- Breach of contract claims move forward, but suit narrows
- Case is one of two brought over collapse of rescue deal
The investment agreement “can reasonably be interpreted to mean that changing Neumann’s rights” without his consent “is impermissible,” Chancellor Andre G. Bouchard wrote, giving Neumann’s breach of contract claims a green light.
Vision Fund’s arguments to the contrary rely on its interpretation of disputed facts, and dismissing the case on that basis would invert “foundational” legal principles by “asking the court to draw inferences in favor of the defendant” before any discovery is taken, the judge said.
Unlike Vision Fund, SoftBank “tacitly conceded” as much by sitting out the motion to dismiss the breach of contract claim, Bouchard noted.

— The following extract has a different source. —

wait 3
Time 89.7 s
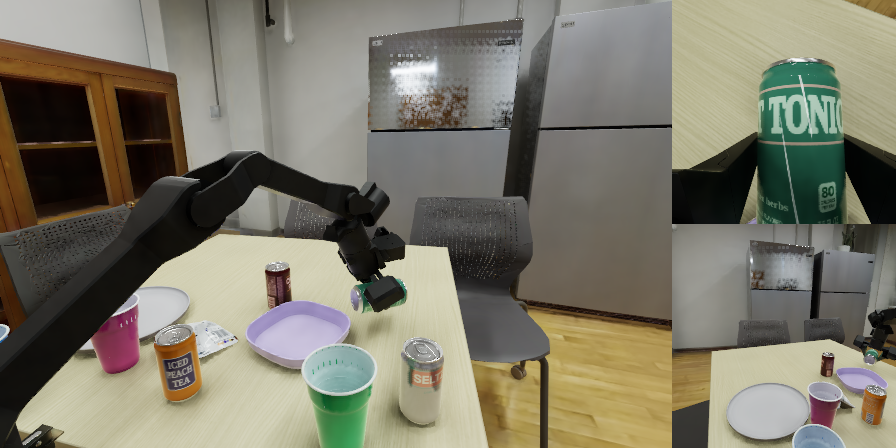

But he dismissed the suit’s fiduciary breach allegations, saying they essentially duplicated the contract count.
Neumann’s complaint is “long on rhetoric but short on factual allegations to support an independent basis for a fiduciary duty claim,” the judge wrote.
That part of the ruling slightly narrowed the suit, one of two targeting the financial conglomerate since the deal fell apart April 2. It’s consolidated with the other, which was brought by two independent WeWork directors—members of a special committee—who sparked an internal battle when they filed it.
The suits stem from SoftBank’s decision to scuttle part of its plan to rescue WeWork, in exchange for an 80% ownership stake, following the disastrous collapse of the co-working company’s initial public offering.
Neumann is represented by Morris Nichols Arsht & Tunnell LLP, Friedman Kaplan Seiler & Adelman LLP, and Susman Godfrey LLP. The special committee is represented by Wilson Sonsini Goodrich & Rosati PC. WeWork is represented by Skadden, Arps, Slate, Meagher & Flom LLP.
SoftBank is represented by Young Conaway Stargatt & Taylor LLP and Morrison & Foerster LLP. Vision Fund is represented by Abrams & Bayliss LLP and Quinn Emanuel Urquhart & Sullivan LLP.
The case is In re WeWork Litig., Del. Ch., No. 2020-0258, 10/30/20.